Problem two: extremism. Britain has been utterly negligent in its response to terrorism, both home-grown and imported. Way back in 2007, it was known that almost half of British mosques had been taken over by a hard-line sect. Nothing was done, naturally, and there is no reason to believe the situation has improved.
While MI5 loves to pretend that the far-right is the biggest terror threat in Britain, that is a blatant lie. Of the 43,000 terror suspects on MI5’s watchlist, 90% are jihadis. As we are so often told, 80% of terrorists are home-grown, but just to be on the safe side our government is importing them en masse—in case we have to stockpile them in the event of another lockdown. No matter how many times ISIS confirm they were sending Channel migrants as fake refugees, the Royal Navy continues to chaperone these undocumented migrant dinghies into our waters—over 20,000 this year. How many of those do you need to be bad guys?

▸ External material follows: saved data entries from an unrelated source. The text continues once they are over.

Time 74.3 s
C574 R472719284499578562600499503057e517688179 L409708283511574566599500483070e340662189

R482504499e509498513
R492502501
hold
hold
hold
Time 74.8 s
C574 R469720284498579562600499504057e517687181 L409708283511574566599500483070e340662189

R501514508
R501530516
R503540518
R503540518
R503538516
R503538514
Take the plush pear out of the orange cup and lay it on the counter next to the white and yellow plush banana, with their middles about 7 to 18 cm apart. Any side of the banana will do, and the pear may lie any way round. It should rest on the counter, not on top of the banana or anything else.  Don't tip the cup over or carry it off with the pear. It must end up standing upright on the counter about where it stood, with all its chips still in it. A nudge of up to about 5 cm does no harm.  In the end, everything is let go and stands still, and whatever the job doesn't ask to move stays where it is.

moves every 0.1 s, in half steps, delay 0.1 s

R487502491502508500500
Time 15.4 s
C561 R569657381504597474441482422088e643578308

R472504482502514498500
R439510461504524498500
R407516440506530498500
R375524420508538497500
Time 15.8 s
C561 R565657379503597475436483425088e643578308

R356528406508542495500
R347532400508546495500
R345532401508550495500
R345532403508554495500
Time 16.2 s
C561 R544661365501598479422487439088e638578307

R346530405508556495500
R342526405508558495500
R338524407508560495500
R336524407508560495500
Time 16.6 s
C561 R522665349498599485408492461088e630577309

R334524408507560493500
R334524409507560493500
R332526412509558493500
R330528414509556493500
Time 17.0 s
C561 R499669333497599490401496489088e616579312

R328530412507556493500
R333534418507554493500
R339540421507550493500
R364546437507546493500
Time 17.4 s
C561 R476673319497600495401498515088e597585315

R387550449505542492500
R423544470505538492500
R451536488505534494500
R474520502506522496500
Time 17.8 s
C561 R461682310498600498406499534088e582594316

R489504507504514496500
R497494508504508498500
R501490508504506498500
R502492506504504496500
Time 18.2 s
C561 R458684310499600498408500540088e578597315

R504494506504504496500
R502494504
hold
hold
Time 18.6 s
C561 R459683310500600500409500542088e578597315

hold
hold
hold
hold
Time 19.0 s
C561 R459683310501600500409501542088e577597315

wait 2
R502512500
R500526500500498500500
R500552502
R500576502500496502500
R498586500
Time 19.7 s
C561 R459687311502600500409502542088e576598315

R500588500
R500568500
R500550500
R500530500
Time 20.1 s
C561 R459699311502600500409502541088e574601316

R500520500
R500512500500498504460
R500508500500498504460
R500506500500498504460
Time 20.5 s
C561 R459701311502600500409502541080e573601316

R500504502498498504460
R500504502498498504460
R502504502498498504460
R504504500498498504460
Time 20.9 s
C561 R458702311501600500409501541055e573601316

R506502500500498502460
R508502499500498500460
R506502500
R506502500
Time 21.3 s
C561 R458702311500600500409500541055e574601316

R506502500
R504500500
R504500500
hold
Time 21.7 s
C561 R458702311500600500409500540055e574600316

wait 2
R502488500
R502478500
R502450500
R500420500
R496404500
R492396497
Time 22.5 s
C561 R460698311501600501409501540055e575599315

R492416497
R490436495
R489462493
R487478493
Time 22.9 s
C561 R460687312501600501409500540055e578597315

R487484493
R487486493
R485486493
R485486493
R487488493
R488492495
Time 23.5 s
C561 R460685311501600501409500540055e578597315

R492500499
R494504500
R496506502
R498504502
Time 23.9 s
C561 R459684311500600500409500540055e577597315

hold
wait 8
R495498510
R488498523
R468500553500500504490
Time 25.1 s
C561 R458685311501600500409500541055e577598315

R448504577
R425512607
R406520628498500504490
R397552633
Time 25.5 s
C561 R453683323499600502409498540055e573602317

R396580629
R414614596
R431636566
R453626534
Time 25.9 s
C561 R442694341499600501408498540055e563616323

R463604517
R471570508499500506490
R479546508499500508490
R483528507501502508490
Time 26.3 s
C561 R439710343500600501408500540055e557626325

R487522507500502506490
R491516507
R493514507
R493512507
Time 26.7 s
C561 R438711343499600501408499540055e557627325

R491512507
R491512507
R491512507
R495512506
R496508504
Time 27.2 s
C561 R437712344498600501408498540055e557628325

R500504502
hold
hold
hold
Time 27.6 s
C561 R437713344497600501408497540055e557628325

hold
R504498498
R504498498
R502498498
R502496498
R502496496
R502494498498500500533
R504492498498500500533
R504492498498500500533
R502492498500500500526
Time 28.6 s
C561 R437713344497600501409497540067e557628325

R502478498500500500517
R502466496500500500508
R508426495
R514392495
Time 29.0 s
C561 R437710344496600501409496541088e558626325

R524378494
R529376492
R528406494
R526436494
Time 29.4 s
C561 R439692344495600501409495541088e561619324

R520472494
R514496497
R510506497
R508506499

Perhaps the most frightening statistic is that two-thirds of British Muslims would not tip off the authorities if they suspected someone of terrorism—which means we have not so much a fifth column, but a fifth colosseum.
Problem three: funding. The British taxpayer is an amenable chap, but even he has limits. There are an estimated 1.3 million illegals in Britain, and the thousands washing up on the Kent coast weekly are putting an ever-increasing strain on services. What about the cancer patient who can’t get a GP appointment, the single mother whose children don’t have a school place, and the homeless veteran who can’t get a council house?
With the national debt standing at a staggering £2Tn, it’s time to get spending under control. It’s true that the Foreign Aid budget has been ‘slashed’ from £15Bn to a mere £11Bn, but when the largest recipient of that is Pakistan, whereof three out of four terror plots in the UK boast their roots, what exactly are we getting in exchange? Along with the never-ending bribes to the French border force to actually do their jobs, Joe Public does not need to fund both ends of his own destruction, and it’s about time we stopped.
The bare minimum a serious conservative government would need to do in order to address this, is as follows. Close down the madrassas, the extremist mosques, and the sharia courts, where Muslim women have fewer rights than women in Islamic countries. Furthermore, it must be a requirement of citizenship that Muslims learn English.
All serious foreign criminals should be deported immediately, with the UK leaving the ECHR if necessary. British nationals on the terror watch-list should be kept under house arrest—the government just locked the entire nation down for two years, so we’re talking about chicken feed.
Every single illegal migrant dinghy which attempts the Channel crossing should be immediately towed back to France. Let them keep tabs on their best undesirables and give us our £100M protection money back. If we’re going to have the conversation about Islam, let’s have that one.
Of course, nothing will happen. For all the bluster and promises from Tory HQ, none have the stomach for it. Which means, until there is a sea change in Britain, and the West more broadly, the next attack is a matter of when, not if.
Despite the grim picture this no doubt paints, there is some comfort in Salman’s speedy and good-humoured recovery. There is also a nice irony in the fact that the assassination attempt has dramatically increased his book sales, thereby ensuring many more will now read the Satanic Verses than would otherwise have done. Perhaps Hadi Matar can have that etched on his gravestone: Sir Salman Rushdie publicist of the year, 2022—the only remarkable thing he’s likely to achieve in his miserable life.